Von den vier Romanen Flauberts – Madame Bovary, Salambo, Bouvard und Pecuchet sowie der Educatin sentimentale – trägt er keinen Personennamen, will dagegen eine männliche Jugend zwischen 1840 und 1851 in Frankreich abbilden unter intensiver Einbeziehung der historischen Umstände, vor allem der „Revolution“ von 1848. Es muss die sprachliche Eleganz Elisabeth Edls sein, die den Text gänzlich unromantisch, dagegen sehr straff, knapp, ungezügelt mit seufzender Ironie und kopfschüttelnden Pointen dahinstürmen lässt. Henry James, ein großer Erzähler, fragt mit vollem Recht angesichts der Lektüre: „Why, why him?“. Die Hauptperson Frederic Moreau ist ein verwöhnte Jüngling, „der sein Liebesglück aus Tölpelei und Charakterlosigkeit zuverlässig vermasselt“, so noch heute eine verärgerte kritische Stimme, „eine lasche Lusche“. Die gnadenlose Schärfe, das illusionslose Spiegelbild, die gallige Verachtung, mit der Flaubert seine Zeit sieht und das bewundernswerte Ensemble seiner Figuren reden lässt, lässt keine Unterbrechung beim Lesen zu!
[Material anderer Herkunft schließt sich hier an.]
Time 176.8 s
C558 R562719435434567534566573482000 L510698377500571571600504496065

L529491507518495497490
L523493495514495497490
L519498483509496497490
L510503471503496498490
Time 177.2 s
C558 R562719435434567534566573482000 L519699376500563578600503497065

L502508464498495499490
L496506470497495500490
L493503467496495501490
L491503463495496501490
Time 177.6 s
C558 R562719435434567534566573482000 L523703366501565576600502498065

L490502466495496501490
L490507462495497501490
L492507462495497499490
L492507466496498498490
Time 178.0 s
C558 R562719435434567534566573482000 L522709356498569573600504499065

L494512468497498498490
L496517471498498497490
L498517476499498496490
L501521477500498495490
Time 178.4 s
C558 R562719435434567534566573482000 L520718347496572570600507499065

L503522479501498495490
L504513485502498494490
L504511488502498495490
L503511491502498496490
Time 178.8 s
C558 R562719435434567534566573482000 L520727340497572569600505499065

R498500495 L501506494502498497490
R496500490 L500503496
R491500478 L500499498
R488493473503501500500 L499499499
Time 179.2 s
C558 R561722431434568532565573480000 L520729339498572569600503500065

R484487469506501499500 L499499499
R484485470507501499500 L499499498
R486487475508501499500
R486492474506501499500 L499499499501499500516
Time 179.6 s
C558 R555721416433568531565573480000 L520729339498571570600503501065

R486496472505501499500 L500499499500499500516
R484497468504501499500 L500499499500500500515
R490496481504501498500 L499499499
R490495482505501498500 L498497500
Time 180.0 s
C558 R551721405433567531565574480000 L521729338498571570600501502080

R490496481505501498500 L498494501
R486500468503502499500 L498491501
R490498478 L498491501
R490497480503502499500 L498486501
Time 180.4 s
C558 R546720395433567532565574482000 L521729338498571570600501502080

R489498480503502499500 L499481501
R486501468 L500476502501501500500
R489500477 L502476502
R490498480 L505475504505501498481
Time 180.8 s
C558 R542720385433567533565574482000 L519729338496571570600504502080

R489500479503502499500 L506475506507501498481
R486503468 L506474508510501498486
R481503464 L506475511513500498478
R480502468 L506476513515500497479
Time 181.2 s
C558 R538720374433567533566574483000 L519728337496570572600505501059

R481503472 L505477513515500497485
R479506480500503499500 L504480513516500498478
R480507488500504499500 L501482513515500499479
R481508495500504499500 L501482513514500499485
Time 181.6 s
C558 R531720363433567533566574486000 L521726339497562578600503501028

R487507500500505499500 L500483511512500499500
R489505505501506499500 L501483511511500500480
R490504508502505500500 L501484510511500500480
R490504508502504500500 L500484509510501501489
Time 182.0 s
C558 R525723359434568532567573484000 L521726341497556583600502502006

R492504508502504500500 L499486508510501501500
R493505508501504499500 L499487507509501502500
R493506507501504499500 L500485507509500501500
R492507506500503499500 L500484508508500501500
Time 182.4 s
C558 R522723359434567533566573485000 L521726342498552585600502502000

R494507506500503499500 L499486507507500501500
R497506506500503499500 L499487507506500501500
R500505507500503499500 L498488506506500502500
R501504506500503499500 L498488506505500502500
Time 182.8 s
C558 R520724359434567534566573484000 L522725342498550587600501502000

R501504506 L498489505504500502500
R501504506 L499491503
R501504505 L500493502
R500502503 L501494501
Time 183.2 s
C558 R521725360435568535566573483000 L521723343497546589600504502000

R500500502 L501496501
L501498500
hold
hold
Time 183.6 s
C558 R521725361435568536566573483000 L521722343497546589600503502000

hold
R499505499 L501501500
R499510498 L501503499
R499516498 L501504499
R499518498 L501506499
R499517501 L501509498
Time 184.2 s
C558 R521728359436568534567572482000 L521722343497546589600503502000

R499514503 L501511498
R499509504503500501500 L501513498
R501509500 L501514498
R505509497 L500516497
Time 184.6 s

Der Roman verlangt, wie sein späterer Kollege Marcel Proust forderte, „Tage des Lesens.“
Mit den Anmerkungen – 150 Seiten – ließe sich ein Romanistik-Studium gut beginnen. Selbst wer den Roman im Regal steht hat, wird einem völlig neuen Buch begegnen, nämlich den „Lehrjahren der Männlichkeit“, die literarischste Didaktik des 19. Jahrhunderts – stilvoll, einsichtsreich, sehscharf, antiromantisch, aufgeklärt, mitleidlos und liebevoll zugleich. Die „Lehrjahre“ können zum „Lehrlesen“ werden.